What regularity conditions on partial derivatives are equivalent to differentiability? This question is intended to kind of rekindle this old question, which was apparently very hard didn't receive a satisfactory answer. I'm aware that the hope of a definite answer is quite slim, but I'm still very curious to know:

Suppose $f:U\to \Bbb R$ is a function, $U$ is an open subset of $\Bbb R^n$, and $x_0\in U$, and the partial derivatives $\partial_i|_{x_0}f,\,i=1,\cdots,n$ exist. Then what regularity conditions on $\partial_i|_{x_0}f,\,i=1,\cdots,n$ are a sufficient and necessary condition for $f$ to be differentiable at $x_0$?

The mere existence of $\partial_i|_{x_0}f$ is far from enough. The continuity of all of them is over-sufficient. The weakest sufficient condition AFAIK is this one, i.e. the continuity of all but one of them, which is nevertheless still over-sufficient.
Given that we can easily construct a function differentiable at $x_0$ yet has all its partial derivatives discontinuous at $x_0$, like $$f(x,y)=\begin{cases}(x^2+y^2)\sin\left(\dfrac{1}{\sqrt{x^2+y^2}}\right) & \text{ if $(x,y) \ne (0,0)$}\\0 &  \text{ if $(x,y) = (0,0)$}.\end{cases}$$ this problem I believe is intrinsically hard. 
Has any research been done that can shed some light on this complicated problem?
 A: This is not a direct answer to your question, but I searched high and low in Dieudonné's Treatise on Analysis, and he gives the following exercise (in the Banach space setting, but no different): 
Suppose $f\colon\Bbb R^2\to\Bbb R$ is continuous. $f$ is differentiable at $(a,b)$ if and only if


*

*The partial derivatives of $f$ exist at $(a,b)$.
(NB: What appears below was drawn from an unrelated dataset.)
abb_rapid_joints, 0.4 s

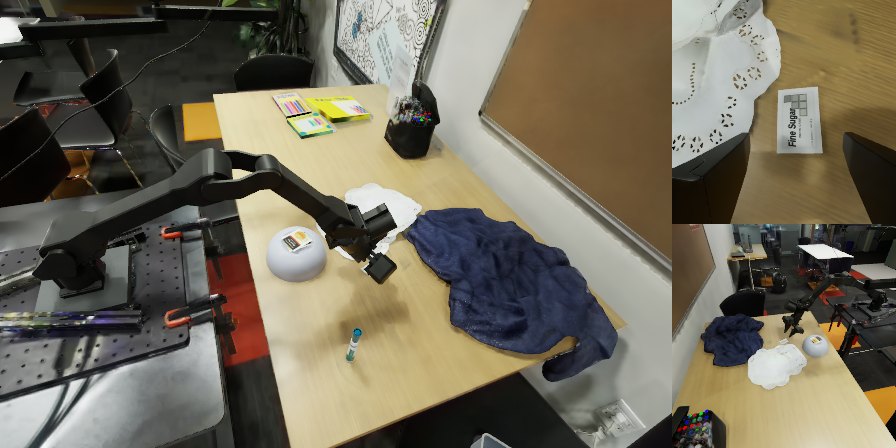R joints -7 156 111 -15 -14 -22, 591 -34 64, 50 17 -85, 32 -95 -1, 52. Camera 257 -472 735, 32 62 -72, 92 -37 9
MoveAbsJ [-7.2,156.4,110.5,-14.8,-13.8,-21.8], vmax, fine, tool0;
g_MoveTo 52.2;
*For every $\epsilon>0$ there is $\delta>0$ so that $|s|,|t|<\delta$ imply
$$|f(a+s,b+t)-f(a+s,b)-f(a,b+t)+f(a,b)|\le \epsilon(|s|+|t|).$$


(He goes on to remark that the latter condition is satisfied if, say, $\dfrac{\partial f}{\partial x}(a,b)$ exists and  there's a neighborhood $V$ of $(a,b)$ so that $\dfrac{\partial f}{\partial y}$ exists on $V$ and is continuous.)
A: I also am not aware of any necessary and sufficient condition on partial derivatives that imply differentiabiliy and the theorem in the link is the best result I know. One thing that it is important to observe is that differentiability at $x_0$ implies that all directional derivatives $\frac{\partial f}{\partial v}(x_0)$ exist and that 
$$ \frac{\partial f}{\partial v}(x_0)=\sum_{i=1}^n \frac{\partial f}{\partial x_{i}} (x_0)v_i $$
for every $v\in\mathbb{R}$. However, this condition is only necessary and not sufficient. However, if $f$ is Lipschitz continuous, then it becomes also sufficient. This is all I know about this.